Repost going ‘gangbusters’ 

SOPHIE PREECE 

A NEW Repost ‘hub’ in Spring Creek will enable more Marlborough grapegrowers to divert their broken vineyard posts from stockpiles and landfill, to instead be repurposed into low-cost fencing posts. 

Repost, which won the Wine Marlborough-sponsored wine industry award at the 2023 Cawthron Marlborough Environment Awards, and the innovation award at the 2023 Beef + Lamb New Zealand Awards, is going “gangbusters”, says co-owner Dansy Coppell. “I am so proud of where Repost is going and what we have achieved in such a short period of time.” The success of the company has been thanks to great timing, with wine companies concerned about waste streams and circularity, farmers dealing with fencing obligations, and councils working to reduce waste streams. 
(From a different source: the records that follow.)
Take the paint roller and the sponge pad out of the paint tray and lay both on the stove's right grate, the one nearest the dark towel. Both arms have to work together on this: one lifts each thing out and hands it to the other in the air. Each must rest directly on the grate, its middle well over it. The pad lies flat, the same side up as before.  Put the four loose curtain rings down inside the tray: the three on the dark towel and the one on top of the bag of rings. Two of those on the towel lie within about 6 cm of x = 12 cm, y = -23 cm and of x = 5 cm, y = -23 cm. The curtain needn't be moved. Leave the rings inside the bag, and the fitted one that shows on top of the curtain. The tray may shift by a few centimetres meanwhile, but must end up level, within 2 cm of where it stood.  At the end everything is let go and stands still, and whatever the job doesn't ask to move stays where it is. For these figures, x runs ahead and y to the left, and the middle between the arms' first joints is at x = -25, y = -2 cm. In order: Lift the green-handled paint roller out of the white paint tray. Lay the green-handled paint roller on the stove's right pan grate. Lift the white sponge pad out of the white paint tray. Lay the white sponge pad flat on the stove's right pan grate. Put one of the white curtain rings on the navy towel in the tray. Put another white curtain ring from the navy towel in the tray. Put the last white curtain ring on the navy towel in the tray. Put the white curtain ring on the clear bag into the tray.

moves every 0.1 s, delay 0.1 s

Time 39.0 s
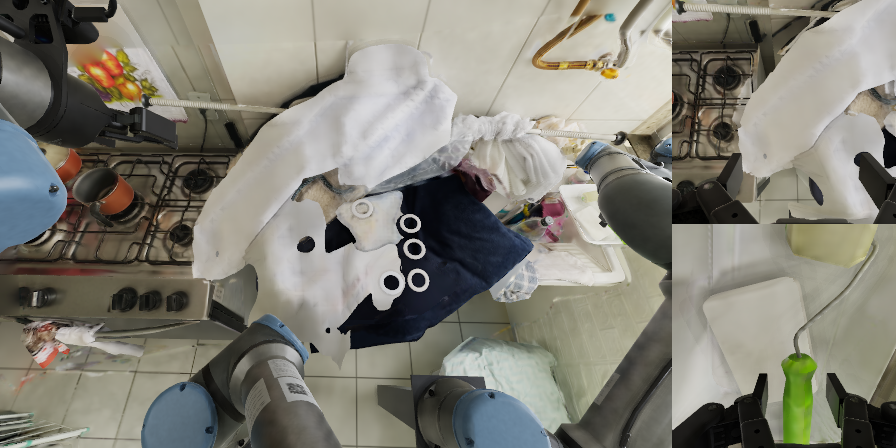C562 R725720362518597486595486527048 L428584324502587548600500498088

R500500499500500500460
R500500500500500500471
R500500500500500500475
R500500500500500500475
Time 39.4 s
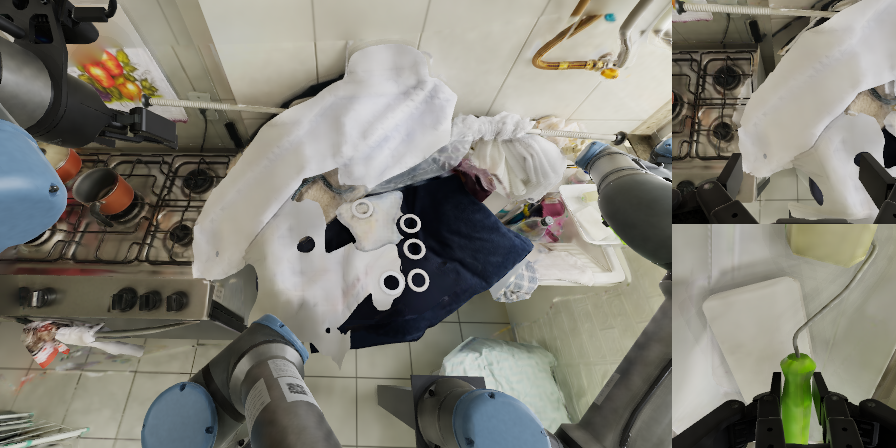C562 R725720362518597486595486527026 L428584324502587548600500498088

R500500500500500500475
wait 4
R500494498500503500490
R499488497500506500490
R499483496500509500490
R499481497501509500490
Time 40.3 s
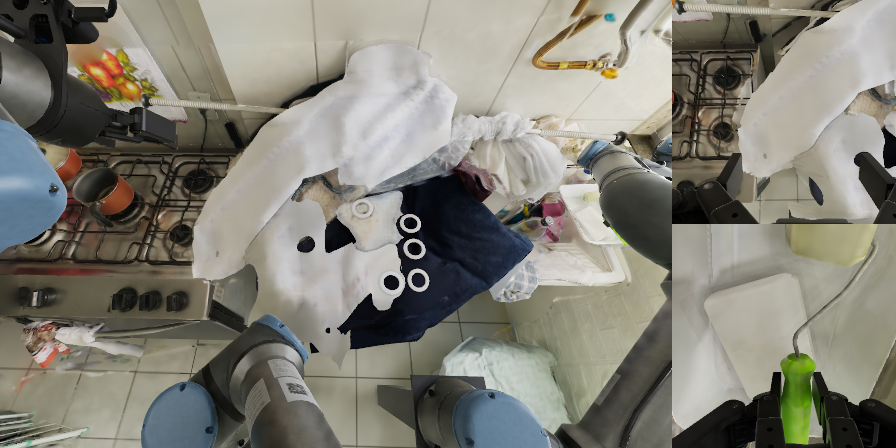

Wooden vineyard posts are treated with copper chrome arsenate, so cannot be burned, With around 375,000 posts broken in Marlborough each year, that has traditionally meant unwanted stockpiles on vineyards or unwanted drop-offs at landfill, with just a small number of the waste posts diverted for reuse in gardens and on farms. 

In 2020 Dansy and her husband Greg, who are Saint Arnaud sheep and beef farmers, joined forces with Marlborough viticulturist Stu Dudley, to come up with a method of repurposing the posts for farm fencing. That meant a lot of hustling in the early days, convincing people to let the team come onto their vineyard and work through the posts in situ, says Dansy. “Now people say, ‘we really believe in what you are doing’”. 

Having wine industry heavy weights like Villa Maria and Yealands jump into the initiative in the early days made a huge difference, and they were eventually followed by myriad other companies keen to reduce their post stockpiles or avoid the landfill, she says. That means Repost is now fully booked up, with a backlog of post piles to get to. 

Having the new hub at Spring Creek, and a secondary site to be confirmed, means smaller operators, and those who cannot have the work done on their vineyard or winery site, can now drop the posts off, Dansy says. The hub supplies will help Repost meet the “exponential” growth in demand from farming customers since the Beef + Lamb Awards, she adds. “It’s been an exciting year of growth.” 

Farmers around the country are struggling with the fencing obligations in wetland and freshwater protection requirements, exacerbated for some by the devastating impact of Cyclone Gabrielle, which led Repost to expand into Hawke’s Bay last year. “A lot of them don’t have the budget and capacity to do the fencing,” Dansy says. “This product costs half the price, so for them it’s a no brainer.” 

Marlborough District Council Solid Waste Manager Mark Lucas also calls it a no brainer for wine companies, which pay Repost approximately 80% of the cost of landfill dumping. Repost is a better environmental choice, extending the life of the resource, but also extends the life of the landfill, because the posts take up so much space, he says. “We would like 100% of posts to be diverted elsewhere.”